Capturing metadata as described for the DDF or the Biocatalogue project is not easy. Our initial DDF metadata for over 220 resources was captured as part of a detailed MRB questionnaire sent to each resource, and active manual curation had to be used to fill in the gaps in responses. This is expensive and time-consuming and, after the first pass, there is a requirement to keep the captured data up to date, and this is not easily met.
To eliminate the cost of a central curation effort, it would be much better if each resource curated their own metadata and made it accessible to the wider scientific community. As an example of this, we produced a DDF extension to the Drupal content management system (http://drupal.org
), which allows curators to log-in and categorize their databases in terms of DDF categories and levels using a simple web form. The resulting metadata is then browsable and searchable either through a web interface or programmatically through RESTful web services. An example deployment is viewable at www.casimir.org.uk/casimir_ddf
() and is currently populated with the metadata for the MRB project. We encourage interested readers to visit our site and for maintainers of resources to curate their metadata using it. The Drupal framework is easily extensible to allow curation of other data associated with each resource, so allowing the production of a customisable community registry. The system is expected to be of great value to communities developing registry resources or individual informaticians wanting to establish quickly which features a database provides (the software is freely available under an open-source license). The REST web services allow a central DDF portal to be established offering the collection and sharing of data from individual database registries as well as avoiding redundancy in curation efforts.

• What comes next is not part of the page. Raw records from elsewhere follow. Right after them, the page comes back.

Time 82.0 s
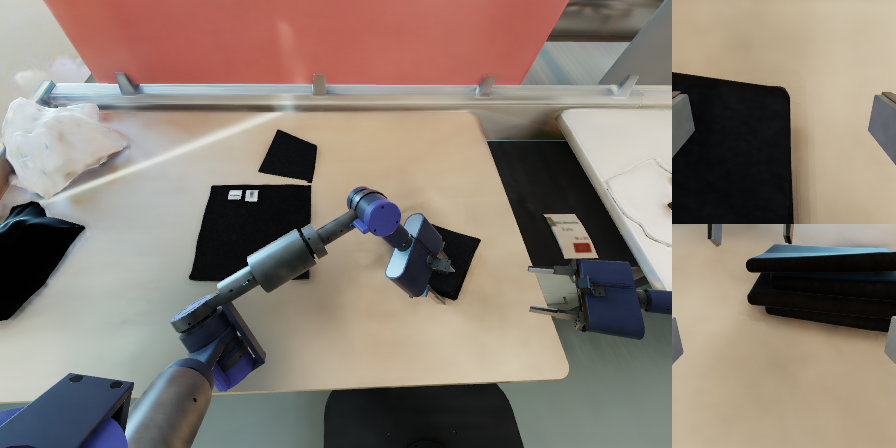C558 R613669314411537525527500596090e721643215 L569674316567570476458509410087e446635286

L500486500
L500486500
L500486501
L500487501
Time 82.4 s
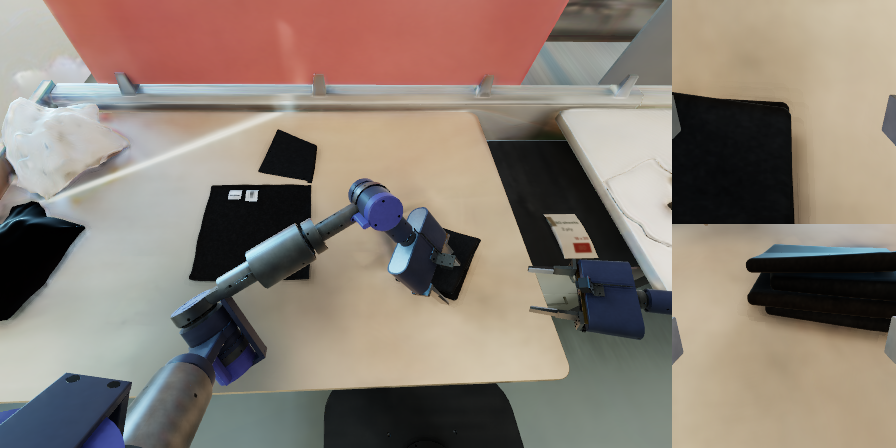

Figure 1. The DDF query and annotation tool. This tool allows any user to browse a set of resources that have been annotated using the DDF categories. Searches for resources by DDF category and level are also possible. In addition, resource maintainers can log-in (more ...)
Biocatalogue have used a combination of central and community curation from the outset to capture data on web services and the large number of services already described is testament to such an approach. Again, the provision of easy to use web tools that suggest particular tags and ontology terms to use in the annotation increases the likelihood of achieving a high level of community engagement and annotation quality.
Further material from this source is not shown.